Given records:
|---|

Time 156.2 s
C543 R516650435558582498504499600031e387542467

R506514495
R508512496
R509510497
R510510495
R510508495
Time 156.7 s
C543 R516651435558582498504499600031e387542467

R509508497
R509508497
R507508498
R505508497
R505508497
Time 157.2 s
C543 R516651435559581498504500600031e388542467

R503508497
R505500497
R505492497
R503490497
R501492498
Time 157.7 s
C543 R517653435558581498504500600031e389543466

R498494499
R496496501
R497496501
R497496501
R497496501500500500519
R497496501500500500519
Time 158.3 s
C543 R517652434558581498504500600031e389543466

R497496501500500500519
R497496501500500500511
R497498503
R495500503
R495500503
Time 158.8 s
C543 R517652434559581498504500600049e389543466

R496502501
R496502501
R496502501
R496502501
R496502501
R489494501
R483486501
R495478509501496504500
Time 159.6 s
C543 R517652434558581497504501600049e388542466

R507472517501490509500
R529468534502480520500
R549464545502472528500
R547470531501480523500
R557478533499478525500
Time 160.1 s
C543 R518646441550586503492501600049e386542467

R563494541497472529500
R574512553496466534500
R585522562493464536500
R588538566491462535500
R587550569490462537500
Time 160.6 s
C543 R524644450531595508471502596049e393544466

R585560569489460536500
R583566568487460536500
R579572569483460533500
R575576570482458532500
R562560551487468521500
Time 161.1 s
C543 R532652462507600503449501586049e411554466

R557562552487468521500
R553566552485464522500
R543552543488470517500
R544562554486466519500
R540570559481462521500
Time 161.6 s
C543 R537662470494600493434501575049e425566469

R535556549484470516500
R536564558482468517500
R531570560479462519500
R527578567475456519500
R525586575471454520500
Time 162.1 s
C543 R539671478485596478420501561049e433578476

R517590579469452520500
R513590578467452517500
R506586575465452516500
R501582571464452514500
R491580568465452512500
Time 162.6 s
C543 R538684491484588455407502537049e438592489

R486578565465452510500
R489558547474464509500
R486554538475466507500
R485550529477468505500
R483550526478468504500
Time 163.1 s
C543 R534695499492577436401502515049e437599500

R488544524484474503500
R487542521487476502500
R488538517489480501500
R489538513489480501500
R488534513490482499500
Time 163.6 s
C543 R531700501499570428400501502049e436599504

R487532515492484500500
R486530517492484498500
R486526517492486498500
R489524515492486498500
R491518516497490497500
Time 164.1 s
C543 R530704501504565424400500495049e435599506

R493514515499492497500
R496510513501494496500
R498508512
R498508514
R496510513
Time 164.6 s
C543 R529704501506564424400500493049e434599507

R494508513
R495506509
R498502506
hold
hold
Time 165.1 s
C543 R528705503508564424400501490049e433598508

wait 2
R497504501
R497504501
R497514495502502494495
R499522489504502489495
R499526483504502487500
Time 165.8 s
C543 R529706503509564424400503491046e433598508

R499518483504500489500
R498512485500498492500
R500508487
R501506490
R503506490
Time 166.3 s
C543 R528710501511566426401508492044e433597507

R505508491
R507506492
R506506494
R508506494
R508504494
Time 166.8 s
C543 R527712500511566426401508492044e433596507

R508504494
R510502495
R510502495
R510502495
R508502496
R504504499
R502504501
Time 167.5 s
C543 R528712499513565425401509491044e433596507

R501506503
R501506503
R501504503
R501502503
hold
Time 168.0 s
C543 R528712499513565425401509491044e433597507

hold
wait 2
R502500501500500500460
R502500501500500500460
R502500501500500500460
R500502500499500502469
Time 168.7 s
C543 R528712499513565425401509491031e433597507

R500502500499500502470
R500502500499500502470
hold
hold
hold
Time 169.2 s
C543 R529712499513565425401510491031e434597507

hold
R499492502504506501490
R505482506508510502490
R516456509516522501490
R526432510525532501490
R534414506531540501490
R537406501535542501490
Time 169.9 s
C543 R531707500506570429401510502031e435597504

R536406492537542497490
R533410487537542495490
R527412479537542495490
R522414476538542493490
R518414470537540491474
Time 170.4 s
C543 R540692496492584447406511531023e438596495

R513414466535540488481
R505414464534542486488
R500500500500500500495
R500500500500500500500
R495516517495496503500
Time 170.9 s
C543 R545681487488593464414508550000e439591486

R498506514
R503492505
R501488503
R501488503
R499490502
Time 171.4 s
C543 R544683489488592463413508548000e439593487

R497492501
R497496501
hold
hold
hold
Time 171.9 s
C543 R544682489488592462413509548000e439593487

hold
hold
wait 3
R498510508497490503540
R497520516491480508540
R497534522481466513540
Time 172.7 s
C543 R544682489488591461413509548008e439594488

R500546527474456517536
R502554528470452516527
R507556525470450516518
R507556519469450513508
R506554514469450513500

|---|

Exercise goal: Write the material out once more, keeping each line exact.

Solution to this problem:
Time 156.2 s
C543 R516650435558582498504499600031e387542467

R506514495
R508512496
R509510497
R510510495
R510508495
Time 156.7 s
C543 R516651435558582498504499600031e387542467

R509508497
R509508497
R507508498
R505508497
R505508497
Time 157.2 s
C543 R516651435559581498504500600031e388542467

R503508497
R505500497
R505492497
R503490497
R501492498
Time 157.7 s
C543 R517653435558581498504500600031e389543466

R498494499
R496496501
R497496501
R497496501
R497496501500500500519
R497496501500500500519
Time 158.3 s
C543 R517652434558581498504500600031e389543466

R497496501500500500519
R497496501500500500511
R497498503
R495500503
R495500503
Time 158.8 s
C543 R517652434559581498504500600049e389543466

R496502501
R496502501
R496502501
R496502501
R496502501
R489494501
R483486501
R495478509501496504500
Time 159.6 s
C543 R517652434558581497504501600049e388542466

R507472517501490509500
R529468534502480520500
R549464545502472528500
R547470531501480523500
R557478533499478525500
Time 160.1 s
C543 R518646441550586503492501600049e386542467

R563494541497472529500
R574512553496466534500
R585522562493464536500
R588538566491462535500
R587550569490462537500
Time 160.6 s
C543 R524644450531595508471502596049e393544466

R585560569489460536500
R583566568487460536500
R579572569483460533500
R575576570482458532500
R562560551487468521500
Time 161.1 s
C543 R532652462507600503449501586049e411554466

R557562552487468521500
R553566552485464522500
R543552543488470517500
R544562554486466519500
R540570559481462521500
Time 161.6 s
C543 R537662470494600493434501575049e425566469

R535556549484470516500
R536564558482468517500
R531570560479462519500
R527578567475456519500
R525586575471454520500
Time 162.1 s
C543 R539671478485596478420501561049e433578476

R517590579469452520500
R513590578467452517500
R506586575465452516500
R501582571464452514500
R491580568465452512500
Time 162.6 s
C543 R538684491484588455407502537049e438592489

R486578565465452510500
R489558547474464509500
R486554538475466507500
R485550529477468505500
R483550526478468504500
Time 163.1 s
C543 R534695499492577436401502515049e437599500

R488544524484474503500
R487542521487476502500
R488538517489480501500
R489538513489480501500
R488534513490482499500
Time 163.6 s
C543 R531700501499570428400501502049e436599504

R487532515492484500500
R486530517492484498500
R486526517492486498500
R489524515492486498500
R491518516497490497500
Time 164.1 s
C543 R530704501504565424400500495049e435599506

R493514515499492497500
R496510513501494496500
R498508512
R498508514
R496510513
Time 164.6 s
C543 R529704501506564424400500493049e434599507

R494508513
R495506509
R498502506
hold
hold
Time 165.1 s
C543 R528705503508564424400501490049e433598508

wait 2
R497504501
R497504501
R497514495502502494495
R499522489504502489495
R499526483504502487500
Time 165.8 s
C543 R529706503509564424400503491046e433598508

R499518483504500489500
R498512485500498492500
R500508487
R501506490
R503506490
Time 166.3 s
C543 R528710501511566426401508492044e433597507

R505508491
R507506492
R506506494
R508506494
R508504494
Time 166.8 s
C543 R527712500511566426401508492044e433596507

R508504494
R510502495
R510502495
R510502495
R508502496
R504504499
R502504501
Time 167.5 s
C543 R528712499513565425401509491044e433596507

R501506503
R501506503
R501504503
R501502503
hold
Time 168.0 s
C543 R528712499513565425401509491044e433597507

hold
wait 2
R502500501500500500460
R502500501500500500460
R502500501500500500460
R500502500499500502469
Time 168.7 s
C543 R528712499513565425401509491031e433597507

R500502500499500502470
R500502500499500502470
hold
hold
hold
Time 169.2 s
C543 R529712499513565425401510491031e434597507

hold
R499492502504506501490
R505482506508510502490
R516456509516522501490
R526432510525532501490
R534414506531540501490
R537406501535542501490
Time 169.9 s
C543 R531707500506570429401510502031e435597504

R536406492537542497490
R533410487537542495490
R527412479537542495490
R522414476538542493490
R518414470537540491474
Time 170.4 s
C543 R540692496492584447406511531023e438596495

R513414466535540488481
R505414464534542486488
R500500500500500500495
R500500500500500500500
R495516517495496503500
Time 170.9 s
C543 R545681487488593464414508550000e439591486

R498506514
R503492505
R501488503
R501488503
R499490502
Time 171.4 s
C543 R544683489488592463413508548000e439593487

R497492501
R497496501
hold
hold
hold
Time 171.9 s
C543 R544682489488592462413509548000e439593487

hold
hold
wait 3
R498510508497490503540
R497520516491480508540
R497534522481466513540
Time 172.7 s
C543 R544682489488591461413509548008e439594488

R500546527474456517536
R502554528470452516527
R507556525470450516518
R507556519469450513508
R506554514469450513500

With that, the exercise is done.